2011-03-24 16:50:20,071 WARN org.apache.hadoop.util.DiskChecker:
Incorrect permissions were set on /var/lib/stats/hdfs/4, expected:
rwxr-xr-x, while actual: ---------. Fixing...
2011-03-24 16:50:20,089 INFO org.apache.hadoop.util.NativeCodeLoader:
Loaded the native-hadoop library
2011-03-24 16:50:20,091 ERROR
org.apache.hadoop.hdfs.server.datanode.DataNode: EPERM: Operation not
permitted

In this case /var/lib/stats/hdfs/4 is the mount point for the bad disk.
It gets that permission error because we have the mount directory set
to be immutable:

root@s3:/var/log/hadoop# lsattr /var/lib/stats/hdfs/
------------------- /var/lib/stats/hdfs/2
----i------------e- /var/lib/stats/hdfs/4
------------------- /var/lib/stats/hdfs/3
------------------- /var/lib/stats/hdfs/1

As we'd previously seen HDFS just write to the local disk when a disk
couldn't be mounted.

HDFS is supposed to be able to handle failed disk, but it doesn't seem
to be doing the right thing in this case.
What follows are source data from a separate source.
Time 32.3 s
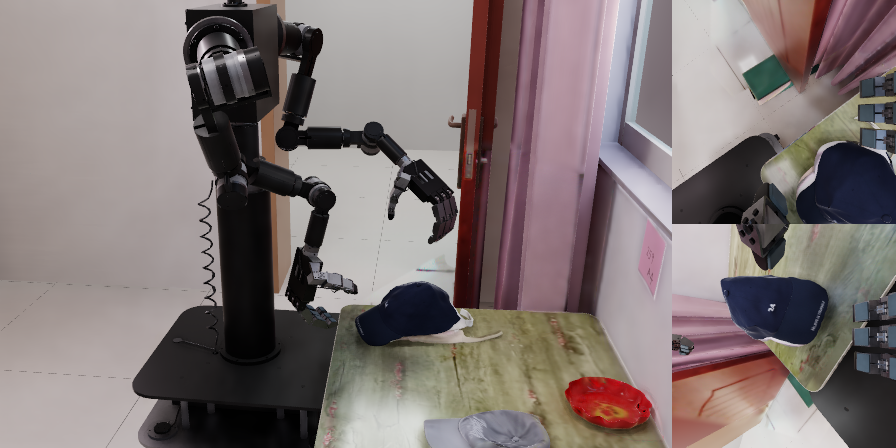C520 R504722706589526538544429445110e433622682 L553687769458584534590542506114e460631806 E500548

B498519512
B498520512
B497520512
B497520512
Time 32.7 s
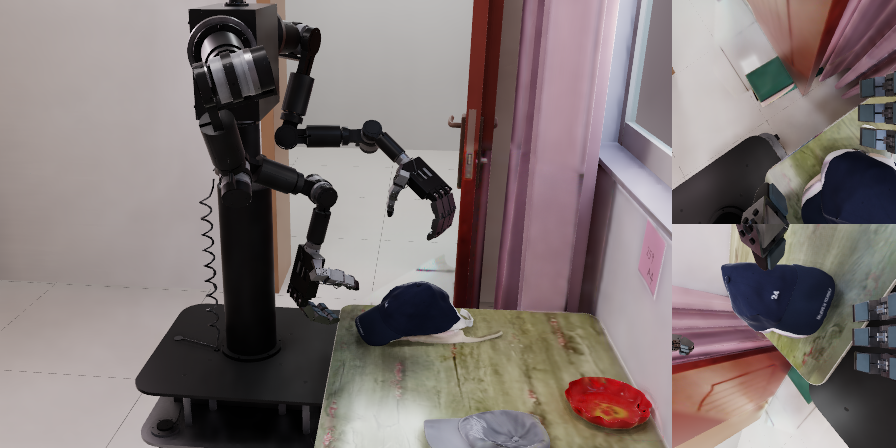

Is this a known problem, or
is there some other way we should be configuring things to allow the
DataNode to come up in this situation?

(clearly we can remove the mount point from hdfs-site.xml, but that
doesn't feel like the correct solution)

Thanks
- Adam

Search Discussions

  • Adam Phelps at Mar 24, 2011 at 5:48 pm
    For reference, this is running hadoop 0.20.2 from the CDH3B4 distribution.

    - Adam
    On 3/24/11 10:30 AM, Adam Phelps wrote:
    We have a bad disk on one of our datanode machines, and while we have
    dfs.datanode.failed.volumes.tolerated set to 2 and didn't see any
    problem while the DataNode process was running we are seeing a problem
    when we needed to restart the DataNode process:

    2011-03-24 16:50:20,071 WARN org.apache.hadoop.util.DiskChecker:
    Incorrect permissions were set on /var/lib/stats/hdfs/4, expected:
    rwxr-xr-x, while actual: ---------. Fixing...
    2011-03-24 16:50:20,089 INFO org.apache.hadoop.util.NativeCodeLoader:
    Loaded the native-hadoop library
    2011-03-24 16:50:20,091 ERROR
    org.apache.hadoop.hdfs.server.datanode.DataNode: EPERM: Operation not
    permitted

    In this case /var/lib/stats/hdfs/4 is the mount point for the bad disk.
    It gets that permission error because we have the mount directory set to
    be immutable:

    root@s3:/var/log/hadoop# lsattr /var/lib/stats/hdfs/
    ------------------- /var/lib/stats/hdfs/2
    ----i------------e- /var/lib/stats/hdfs/4
    ------------------- /var/lib/stats/hdfs/3
    ------------------- /var/lib/stats/hdfs/1

    As we'd previously seen HDFS just write to the local disk when a disk
    couldn't be mounted.

    HDFS is supposed to be able to handle failed disk, but it doesn't seem
    to be doing the right thing in this case. Is this a known problem, or is
    there some other way we should be configuring things to allow the
    DataNode to come up in this situation?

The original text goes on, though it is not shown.